STM32L496 micro is hard faulting when power is cycled, but only on some builds of firmware, others are ok. I've been able to track it down to a specific path in the assembly, what looks like is happening is a vector table address is loaded into R3 with and LDR command, and then a branch is done to that address with a BX. Sometimes, it seems to grab the address in the vector table but off by a byte. Here's a brief summary:
How it should work:
LDR R3, [R0] ---> R3 = [0x20001188] = 0x080422F0
LDR R3, [R3, #8] ---> R3 = [0x080422F8] = 0x0801E421
BX R3 ---> branch to addr 0x0801E421
Vector Table data:
[0x080422F8] = 0x0801E421
[0x080422FC] = 0x0801E441
But what I see sometimes on reboot with a hardfault and the core dump shows:
R3 = 0x410801E4
Which is actually the proper data but as if it was read off by one byte (that is, reading from 0x080422F9 not ...F8). NOTE the MSB is the LSB of the next address from above in the vector table.
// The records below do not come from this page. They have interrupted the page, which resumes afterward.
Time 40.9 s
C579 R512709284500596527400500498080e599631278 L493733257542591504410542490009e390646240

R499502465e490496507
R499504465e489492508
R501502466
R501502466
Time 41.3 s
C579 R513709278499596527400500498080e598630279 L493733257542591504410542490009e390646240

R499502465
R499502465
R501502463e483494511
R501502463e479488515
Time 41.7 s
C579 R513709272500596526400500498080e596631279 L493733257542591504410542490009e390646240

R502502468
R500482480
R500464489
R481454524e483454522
When changing the code, that byte (41 here) will change but always shows up like that in the fault, so I'm pretty confident it's referencing the address but off by a byte. (That is, if the LSB at 0x080422FC was 'B1', R3 would equal 0xB10801E4, this is very repeatable) NOTE: This never happens in debug mode, stepping through the code, but is quite repeatable just cycling power.
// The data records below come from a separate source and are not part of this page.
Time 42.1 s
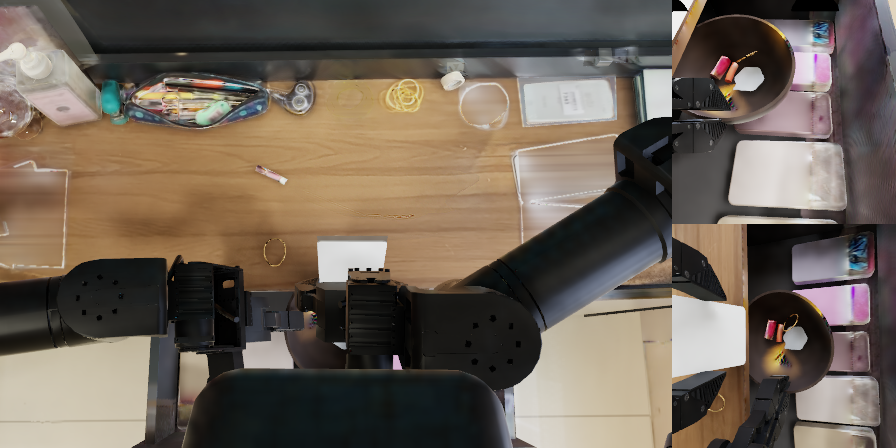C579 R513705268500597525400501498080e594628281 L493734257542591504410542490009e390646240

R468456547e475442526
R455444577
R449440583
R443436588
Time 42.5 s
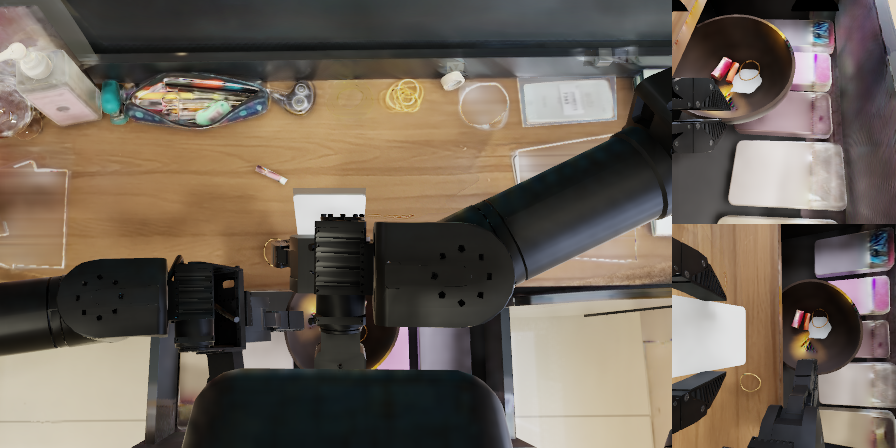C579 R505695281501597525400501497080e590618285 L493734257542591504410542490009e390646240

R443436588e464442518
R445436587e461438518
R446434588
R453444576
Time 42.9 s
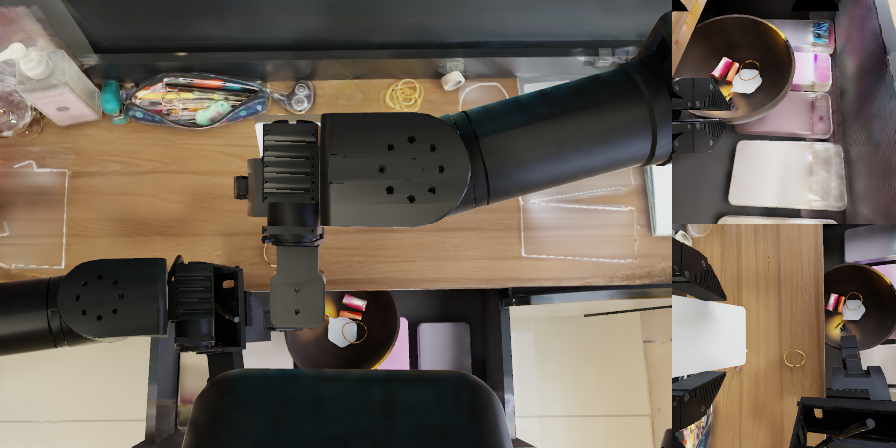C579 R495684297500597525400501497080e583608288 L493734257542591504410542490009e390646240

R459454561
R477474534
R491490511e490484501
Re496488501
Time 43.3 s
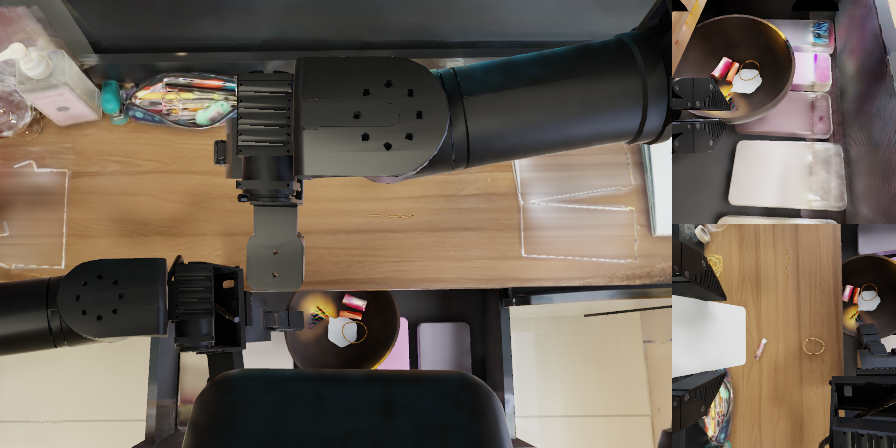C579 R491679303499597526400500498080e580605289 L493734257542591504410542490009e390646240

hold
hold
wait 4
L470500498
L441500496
I know the cortex m4 uses Thumb instructions, and the thumb uses bit[0] set to '1'. Seems to make sense this could be why it seems to access the address + 1, but why only in this instance, and why only certain builds?
I've attempted adding stack size to my thread (shouldn't be a problem), lot's of code changes and modifications in tracking this down.
I have since figured this one out. It was not related to thumb instructions. Essentially the bootloader had an interrupt that incremented a tick, and that interrupt was not being disabled before jumping to the application, so some occasions that tick would get incremented once, which actually incremented the flash address stored at that same RAM address in the application. Always disable interrupts when leaving the bootloader!